Dès que les recours bancaires sont épuisés :
Saisie immobilière avec ou sans vente judiciaire forcée, déchéance du terme d’un prêt relais ou d’acquisition, tous fichages Banque de France,
Besoin immédiat de trésorerie personnelle (dans l’attente d’une vente de bien) et/ou professionnelle (apport de cash),
Redressement ou liquidation judiciaire, démarrage d’une nouvelle activité, droits de succession, divers impayés,
Cession urgente du patrimoine immobilier,
Obtention de trésorerie pour acquérir un bien immobilier,
…
Comment sort-on un portage immobilier ?
L’idéal est que le portage ait permis au propriétaire-vendeur d’avoir le temps de se refaire une situation financière et d’être donc en capacité de souscrire un financement bancaire pour racheter son bien.

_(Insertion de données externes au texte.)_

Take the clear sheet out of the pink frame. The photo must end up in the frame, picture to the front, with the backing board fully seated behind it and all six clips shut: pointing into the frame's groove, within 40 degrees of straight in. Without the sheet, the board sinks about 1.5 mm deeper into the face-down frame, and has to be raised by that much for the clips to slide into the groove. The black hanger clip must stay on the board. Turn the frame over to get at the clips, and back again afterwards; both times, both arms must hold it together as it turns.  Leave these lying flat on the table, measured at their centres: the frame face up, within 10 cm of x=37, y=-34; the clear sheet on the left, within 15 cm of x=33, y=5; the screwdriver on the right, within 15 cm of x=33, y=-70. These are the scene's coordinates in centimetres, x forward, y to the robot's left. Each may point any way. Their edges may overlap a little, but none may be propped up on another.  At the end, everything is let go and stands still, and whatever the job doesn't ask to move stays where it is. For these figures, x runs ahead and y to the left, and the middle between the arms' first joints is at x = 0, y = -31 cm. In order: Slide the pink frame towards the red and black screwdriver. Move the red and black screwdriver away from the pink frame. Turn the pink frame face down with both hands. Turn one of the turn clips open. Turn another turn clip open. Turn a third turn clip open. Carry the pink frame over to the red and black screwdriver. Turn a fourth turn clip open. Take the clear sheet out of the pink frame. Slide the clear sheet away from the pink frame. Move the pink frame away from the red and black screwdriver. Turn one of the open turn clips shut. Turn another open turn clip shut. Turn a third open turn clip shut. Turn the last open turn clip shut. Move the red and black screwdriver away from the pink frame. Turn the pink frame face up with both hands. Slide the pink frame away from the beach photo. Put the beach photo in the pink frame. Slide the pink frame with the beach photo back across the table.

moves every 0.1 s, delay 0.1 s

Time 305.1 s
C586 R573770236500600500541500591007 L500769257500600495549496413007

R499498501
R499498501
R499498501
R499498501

Si ce n’est pas le cas, le vendeur bénéficie d’une clause lui permettant de vendre son bien à un tiers à son prix réel. L’investisseur sera alors remboursé et le vendeur percevra la différence entre le produit de la vente et la somme due à l’investisseur.
Points d’attention
Il est très important que l’opération de portage immobilier ne soit faite que si elle permet de solutionner l’ensemble des dettes et/ou problèmes. Par ailleurs, le montant de l’indemnité d’occupation doit correspondre à la capacité financière actuelle du propriétaire-vendeur. Enfin, il faut proscrire ce type d’opération si l’on n’a pas une réelle capacité de sortie de l’opération de portage par le rachat du bien ou sa vente. A défaut, on aura vendu son bien avec une forte décote dont on ne reverra jamais la couleur.
Un bon portage immobilier doit donc permettre d’acheter le temps nécessaire pour se refaire ou pour restructurer. C’est ainsi qu’il peut sauver des entreprises, des emplois et des domiciles.